May 2014 Church & State | People & Events

A prominent evangelical Christian charity’s hasty reversal on a decision to hire married LGBT individuals has prompted questions about the federal funding it receives for its work.

World Vision, which provides various types of aid to low-income people around the world, announced March 24 that it would hire Christians in same-sex marriages. Just two days later, it rescinded that policy in the face of fierce backlash from the Religious Right.

In a statement to employees on the initial decision to hire members of the LGBT community, World Vision’s president, Richard Stearns, explained: “I want to be clear that we have not endorsed same-sex marriage, but we have chosen to defer to the authority of local churches on this issue. We have chosen not to exclude someone from employment at World Vision U.S. on this issue alone.

“I want to reassure you that we are not sliding down some slippery slope of compromise, nor are we diminishing the authority of Scripture in our work,” he added.

But Stearns’ reassurances weren’t enough to pacify World Vision’s fundamentalist donors, who immediately launched a coordinated effort to yank their funds from the charity. According to the Salt Lake City Deseret News, World Vision lost approximately 2,000 child sponsorships in a 48-hour period, which suggested a monetary loss of $840,000.

World Vision has an annual operating budget of about $1 billion, but the prospect of losing more donations was apparently too much for it to bear. Stearns announced the change of plans on March 26 and apologized for World Vision’s previous decision.

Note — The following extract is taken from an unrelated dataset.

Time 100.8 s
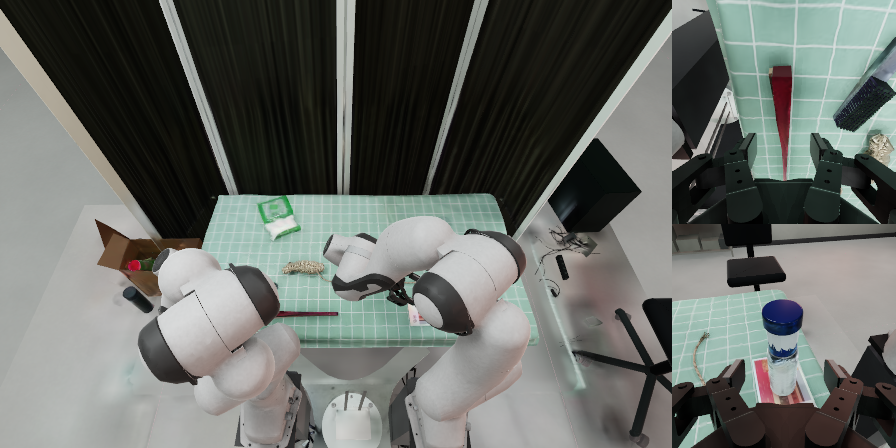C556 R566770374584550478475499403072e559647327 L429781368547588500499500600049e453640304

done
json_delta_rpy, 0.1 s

“The board acknowledged they made a mistake and chose to revert to our longstanding conduct policy requiring sexual abstinence for all single employees and faithfulness within the Biblical covenant of marriage between a man and a woman,” Stearns announced.

Continued Stearns, “We have listened to you and want to say thank you and to humbly ask for your forgiveness.”

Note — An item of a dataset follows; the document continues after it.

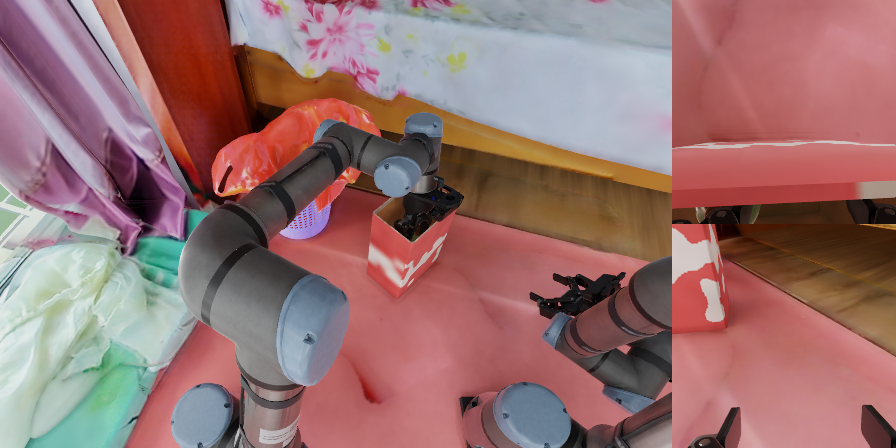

The flap is only the most recent saga surrounding World Vision and its hiring policies. In 2010, the charity won a legal battle to continue practicing employment discrimination against non-Christians and LGBT people.

World Vision owes its license to discriminate to the Religious Freedom Restoration Act (RFRA), passed in 1993. Americans United and its allies originally supported the legislation as an important step toward protecting religious liberty. But since its passage, it has become a tool for extremist groups to demand – and sometimes receive – special rights from the federal government.

In a piece for the Religion Dispatches news site, Sarah Posner wrote, “The Supreme Court let stand the Ninth Circuit Court of Appeals ruling that World Vision was a religious institution entitled to the same exemption as a church.” That means it can apply a religious test for employment, and refuse to hire LGBT people, even though it received $70 million from the government last fiscal year.